Es una hipótesis en la que nadie quiere creer: que el covid-19 tuvo su origen en el laboratorio de virología de Wuhan, en China.
Aquel fue un señalamiento inicial de Trump el año pasado, recibido con general escepticismo, excepto quizás por sus seguidores. Hasta ahora, la explicación más aceptada ha sido que el coronavirus tuvo origen “zoonótico” –transmitido de animales a personas–. Pero en semanas recientes, la teoría según la cual todo habría comenzado por un error en el laboratorio de Wuhan ha vuelto a ganar resonancia, de la mano de políticos, científicos e intelectuales.
El presidente Biden ha anunciado una investigación sobre el asunto. La prestigiosa revista Bulletin of the Atomic Scientists publicó en mayo un artículo que le da credibilidad a la teoría del laboratorio. La Organización Mundial de la Salud (OMS) también anuncia nuevas investigaciones. Los medios de comunicación se han vuelto a ocupar con intensidad del tema. Shi Zhengli, la líder de la virología en China, rechaza enfáticamente la teoría del laboratorio (The New York Times, 14/6/2021).
Si se comprobase que el origen de la pandemia fue un error de laboratorio, crecería la oposición de la gente a la ciencia, afectándose los progresos logrados para combatir las infecciones.
Un artículo del filósofo John Gray llamó particularmente mi atención (New Statesman, 11/6/2021). Gray funda su reflexión en lo publicado por el Bulletin of the Atomic Scientists. Si la pandemia se originó en un laboratorio, nos dice, estaríamos ante una de las más grandes calamidades históricas producidas por el ser humano. Referencias a Chernóbil le sirven para ilustrar las diferentes dimensiones de ambas tragedias.
Gray plantea dos interrogantes: ¿por qué las autoridades chinas no aceptan una “investigación transparente”? Y ¿por qué el mundo occidental ha tendido a descartar la teoría del accidente del laboratorio?
La respuesta al primero parece obvia. Cualquier Estado protege sus intereses. En el caso de China está en juego, además, su “modelo de gobierno”, que sufriría dentro y fuera del país.
El segundo conduce a una discusión más amplia sobre el peso de China en el actual orden internacional. Gray sugiere que al aceptar la teoría del laboratorio se estaría confrontando la naturaleza totalitaria del régimen chino, una realidad que el mundo occidental prefiere evadir. ¿La razón? El capitalismo occidental depende hoy tanto de China que más vale hacerse el de la vista gorda.

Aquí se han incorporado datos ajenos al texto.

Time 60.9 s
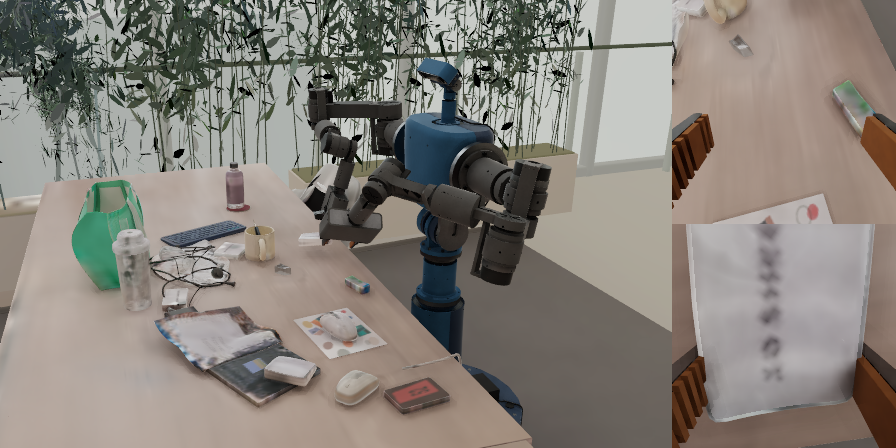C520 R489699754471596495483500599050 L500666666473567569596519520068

Más allá de la geopolítica, la teoría del laboratorio, advierte Gray, podría tener un impacto serio ante la actividad de los científicos, al motivar más activismo entre los adversarios de la ciencia –fortalecería, por ejemplo, los movimientos antivacunas–. Gray reconoce que estaríamos, sin embargo, frente a una teoría imposible de comprobar, dada la falta de evidencias.
Otros científicos, como Martin Rees y Steven Pinker, también creen que la verdad nunca se sabrá. Y temen también que, si se comprobase que el origen de la pandemia fue un error de laboratorio, crecería la oposición de la gente a la ciencia, afectándose los progresos logrados para combatir las infecciones (New Statesman, 18/6/2021).
Para el Financial Times, “determinar la verdad” no debe convertirse en un ejercicio para señalar culpables: conocer el origen de la pandemia es la mejor forma de “prevenir” tragedias similares en el futuro. Dada la inevitable politización del debate, lo más indicado sería que una organización multilateral como la OMS se ocupase de la investigación.
En medio de incertidumbres y desacuerdos, se vuelve a destacar la preocupante realidad de que el “planeta es un sitio en extremo inseguro”. Y lo es más ante las aceleradas transformaciones producidas por la revolución tecnológica. Este desafío enorme exige una política global que debe contar con la colaboración de la China.